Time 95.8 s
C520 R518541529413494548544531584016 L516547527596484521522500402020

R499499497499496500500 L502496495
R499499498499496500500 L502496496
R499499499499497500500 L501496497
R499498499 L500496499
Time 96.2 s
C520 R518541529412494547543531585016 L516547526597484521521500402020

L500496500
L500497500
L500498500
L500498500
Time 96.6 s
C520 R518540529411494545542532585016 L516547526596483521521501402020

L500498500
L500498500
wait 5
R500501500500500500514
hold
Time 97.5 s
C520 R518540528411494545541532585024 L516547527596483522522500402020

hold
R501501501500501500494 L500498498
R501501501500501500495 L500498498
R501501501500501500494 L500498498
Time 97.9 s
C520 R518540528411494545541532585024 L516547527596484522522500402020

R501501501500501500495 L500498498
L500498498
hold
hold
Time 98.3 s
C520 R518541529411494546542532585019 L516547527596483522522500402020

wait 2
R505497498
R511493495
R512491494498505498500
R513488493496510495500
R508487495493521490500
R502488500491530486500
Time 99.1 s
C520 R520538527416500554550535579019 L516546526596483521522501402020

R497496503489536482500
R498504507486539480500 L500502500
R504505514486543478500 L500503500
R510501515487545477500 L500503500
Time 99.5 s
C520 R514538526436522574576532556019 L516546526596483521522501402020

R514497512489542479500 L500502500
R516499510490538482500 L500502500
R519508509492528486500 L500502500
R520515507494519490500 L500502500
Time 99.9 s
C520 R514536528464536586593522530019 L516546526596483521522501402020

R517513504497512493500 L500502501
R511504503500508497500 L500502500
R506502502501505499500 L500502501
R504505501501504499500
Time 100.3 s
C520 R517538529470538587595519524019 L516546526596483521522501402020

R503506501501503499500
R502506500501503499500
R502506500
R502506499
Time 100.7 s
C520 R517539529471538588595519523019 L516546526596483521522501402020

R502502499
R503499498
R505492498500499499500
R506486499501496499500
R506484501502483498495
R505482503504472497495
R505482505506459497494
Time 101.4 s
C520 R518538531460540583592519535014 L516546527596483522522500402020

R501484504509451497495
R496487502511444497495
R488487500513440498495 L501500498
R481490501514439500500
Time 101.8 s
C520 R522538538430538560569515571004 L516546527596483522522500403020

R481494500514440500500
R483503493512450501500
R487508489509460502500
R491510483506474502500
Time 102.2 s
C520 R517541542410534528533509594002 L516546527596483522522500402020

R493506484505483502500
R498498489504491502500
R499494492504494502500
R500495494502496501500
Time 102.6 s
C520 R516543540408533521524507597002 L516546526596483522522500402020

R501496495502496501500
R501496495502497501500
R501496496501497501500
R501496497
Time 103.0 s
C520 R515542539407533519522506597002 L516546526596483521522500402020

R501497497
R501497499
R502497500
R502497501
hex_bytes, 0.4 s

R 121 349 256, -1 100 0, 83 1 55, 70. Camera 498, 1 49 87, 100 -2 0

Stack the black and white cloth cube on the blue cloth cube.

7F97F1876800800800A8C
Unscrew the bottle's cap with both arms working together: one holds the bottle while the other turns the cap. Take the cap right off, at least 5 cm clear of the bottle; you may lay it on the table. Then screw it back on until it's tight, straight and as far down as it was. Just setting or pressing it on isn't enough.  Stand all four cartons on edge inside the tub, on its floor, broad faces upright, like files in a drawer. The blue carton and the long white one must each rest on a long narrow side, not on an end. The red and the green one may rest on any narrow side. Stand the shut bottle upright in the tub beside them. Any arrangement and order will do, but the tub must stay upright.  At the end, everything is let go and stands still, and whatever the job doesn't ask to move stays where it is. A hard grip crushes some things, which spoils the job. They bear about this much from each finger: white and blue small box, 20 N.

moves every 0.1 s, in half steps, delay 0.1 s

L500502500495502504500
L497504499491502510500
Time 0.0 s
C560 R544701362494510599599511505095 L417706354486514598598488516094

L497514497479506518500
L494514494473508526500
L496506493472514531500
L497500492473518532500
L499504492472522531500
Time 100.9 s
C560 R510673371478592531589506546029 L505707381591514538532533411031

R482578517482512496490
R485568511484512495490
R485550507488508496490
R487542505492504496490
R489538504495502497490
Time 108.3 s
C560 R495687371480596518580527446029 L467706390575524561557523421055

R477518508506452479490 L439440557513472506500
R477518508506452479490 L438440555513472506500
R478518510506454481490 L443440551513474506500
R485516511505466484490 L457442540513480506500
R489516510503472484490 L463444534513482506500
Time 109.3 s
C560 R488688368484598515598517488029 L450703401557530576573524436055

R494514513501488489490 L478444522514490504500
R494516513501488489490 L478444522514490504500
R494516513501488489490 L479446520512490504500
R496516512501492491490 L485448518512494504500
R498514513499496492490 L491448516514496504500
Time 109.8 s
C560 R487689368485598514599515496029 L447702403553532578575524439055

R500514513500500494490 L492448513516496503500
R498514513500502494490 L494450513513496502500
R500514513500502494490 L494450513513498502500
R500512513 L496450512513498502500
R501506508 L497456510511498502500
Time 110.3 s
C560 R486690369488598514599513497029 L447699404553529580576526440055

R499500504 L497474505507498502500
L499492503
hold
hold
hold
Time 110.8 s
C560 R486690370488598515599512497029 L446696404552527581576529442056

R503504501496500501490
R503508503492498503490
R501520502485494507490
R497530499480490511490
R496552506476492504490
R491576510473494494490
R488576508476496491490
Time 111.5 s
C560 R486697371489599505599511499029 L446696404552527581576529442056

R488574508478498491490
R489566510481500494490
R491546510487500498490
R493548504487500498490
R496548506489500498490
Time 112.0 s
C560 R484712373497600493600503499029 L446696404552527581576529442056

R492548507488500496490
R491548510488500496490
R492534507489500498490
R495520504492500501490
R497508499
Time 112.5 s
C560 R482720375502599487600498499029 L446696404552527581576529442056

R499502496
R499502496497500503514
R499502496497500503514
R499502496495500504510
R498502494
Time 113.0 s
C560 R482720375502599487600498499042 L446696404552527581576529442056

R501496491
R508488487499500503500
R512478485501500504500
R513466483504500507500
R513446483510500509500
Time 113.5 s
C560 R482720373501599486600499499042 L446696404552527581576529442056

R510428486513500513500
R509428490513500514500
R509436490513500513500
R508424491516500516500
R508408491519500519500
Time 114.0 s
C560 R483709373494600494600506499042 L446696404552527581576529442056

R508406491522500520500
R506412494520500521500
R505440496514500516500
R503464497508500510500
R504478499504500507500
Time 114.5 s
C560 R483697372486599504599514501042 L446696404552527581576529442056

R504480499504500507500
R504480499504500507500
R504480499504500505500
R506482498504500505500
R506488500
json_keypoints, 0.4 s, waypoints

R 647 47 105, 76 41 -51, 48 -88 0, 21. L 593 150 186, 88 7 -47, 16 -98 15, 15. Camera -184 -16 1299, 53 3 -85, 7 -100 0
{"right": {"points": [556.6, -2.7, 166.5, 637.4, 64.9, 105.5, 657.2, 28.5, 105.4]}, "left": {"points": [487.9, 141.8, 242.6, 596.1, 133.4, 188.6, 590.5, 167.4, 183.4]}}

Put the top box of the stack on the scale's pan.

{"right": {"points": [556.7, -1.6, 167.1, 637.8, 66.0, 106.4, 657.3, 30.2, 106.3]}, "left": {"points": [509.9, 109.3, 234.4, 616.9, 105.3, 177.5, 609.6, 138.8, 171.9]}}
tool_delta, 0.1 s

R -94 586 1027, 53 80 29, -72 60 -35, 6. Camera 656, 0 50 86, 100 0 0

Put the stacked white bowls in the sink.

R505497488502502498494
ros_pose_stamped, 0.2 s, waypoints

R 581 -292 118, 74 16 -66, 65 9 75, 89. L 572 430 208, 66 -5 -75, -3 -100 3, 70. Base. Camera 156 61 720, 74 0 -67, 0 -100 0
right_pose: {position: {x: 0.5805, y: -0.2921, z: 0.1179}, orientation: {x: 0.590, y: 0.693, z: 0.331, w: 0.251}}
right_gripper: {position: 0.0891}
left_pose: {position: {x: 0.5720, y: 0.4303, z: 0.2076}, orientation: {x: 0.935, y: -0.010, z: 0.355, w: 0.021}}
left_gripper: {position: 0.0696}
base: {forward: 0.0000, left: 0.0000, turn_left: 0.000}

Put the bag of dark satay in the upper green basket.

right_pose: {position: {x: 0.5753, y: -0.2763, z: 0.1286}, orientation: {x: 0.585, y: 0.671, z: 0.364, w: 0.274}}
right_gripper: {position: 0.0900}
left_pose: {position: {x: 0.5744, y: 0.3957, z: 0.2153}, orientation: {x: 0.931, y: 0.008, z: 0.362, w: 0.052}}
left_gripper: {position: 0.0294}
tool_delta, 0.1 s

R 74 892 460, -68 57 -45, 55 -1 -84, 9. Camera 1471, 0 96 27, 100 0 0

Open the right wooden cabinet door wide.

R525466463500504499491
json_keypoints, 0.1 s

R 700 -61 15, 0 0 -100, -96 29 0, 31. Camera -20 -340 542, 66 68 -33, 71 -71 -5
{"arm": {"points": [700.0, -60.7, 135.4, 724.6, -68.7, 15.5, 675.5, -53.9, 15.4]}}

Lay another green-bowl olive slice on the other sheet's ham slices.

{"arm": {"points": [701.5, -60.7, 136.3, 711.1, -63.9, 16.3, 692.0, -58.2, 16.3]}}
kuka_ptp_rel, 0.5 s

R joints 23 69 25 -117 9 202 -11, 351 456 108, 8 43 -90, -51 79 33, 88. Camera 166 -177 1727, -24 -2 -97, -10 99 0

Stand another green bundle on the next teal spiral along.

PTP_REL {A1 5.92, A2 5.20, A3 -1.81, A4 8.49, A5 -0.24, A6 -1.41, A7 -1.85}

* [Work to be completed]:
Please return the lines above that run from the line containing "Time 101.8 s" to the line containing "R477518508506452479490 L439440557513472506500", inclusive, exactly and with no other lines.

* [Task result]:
Time 101.8 s
C520 R522538538430538560569515571004 L516546527596483522522500403020

R481494500514440500500
R483503493512450501500
R487508489509460502500
R491510483506474502500
Time 102.2 s
C520 R517541542410534528533509594002 L516546527596483522522500402020

R493506484505483502500
R498498489504491502500
R499494492504494502500
R500495494502496501500
Time 102.6 s
C520 R516543540408533521524507597002 L516546526596483522522500402020

R501496495502496501500
R501496495502497501500
R501496496501497501500
R501496497
Time 103.0 s
C520 R515542539407533519522506597002 L516546526596483521522500402020

R501497497
R501497499
R502497500
R502497501
hex_bytes, 0.4 s

R 121 349 256, -1 100 0, 83 1 55, 70. Camera 498, 1 49 87, 100 -2 0

Stack the black and white cloth cube on the blue cloth cube.

7F97F1876800800800A8C
Unscrew the bottle's cap with both arms working together: one holds the bottle while the other turns the cap. Take the cap right off, at least 5 cm clear of the bottle; you may lay it on the table. Then screw it back on until it's tight, straight and as far down as it was. Just setting or pressing it on isn't enough.  Stand all four cartons on edge inside the tub, on its floor, broad faces upright, like files in a drawer. The blue carton and the long white one must each rest on a long narrow side, not on an end. The red and the green one may rest on any narrow side. Stand the shut bottle upright in the tub beside them. Any arrangement and order will do, but the tub must stay upright.  At the end, everything is let go and stands still, and whatever the job doesn't ask to move stays where it is. A hard grip crushes some things, which spoils the job. They bear about this much from each finger: white and blue small box, 20 N.

moves every 0.1 s, in half steps, delay 0.1 s

L500502500495502504500
L497504499491502510500
Time 0.0 s
C560 R544701362494510599599511505095 L417706354486514598598488516094

L497514497479506518500
L494514494473508526500
L496506493472514531500
L497500492473518532500
L499504492472522531500
Time 100.9 s
C560 R510673371478592531589506546029 L505707381591514538532533411031

R482578517482512496490
R485568511484512495490
R485550507488508496490
R487542505492504496490
R489538504495502497490
Time 108.3 s
C560 R495687371480596518580527446029 L467706390575524561557523421055

R477518508506452479490 L439440557513472506500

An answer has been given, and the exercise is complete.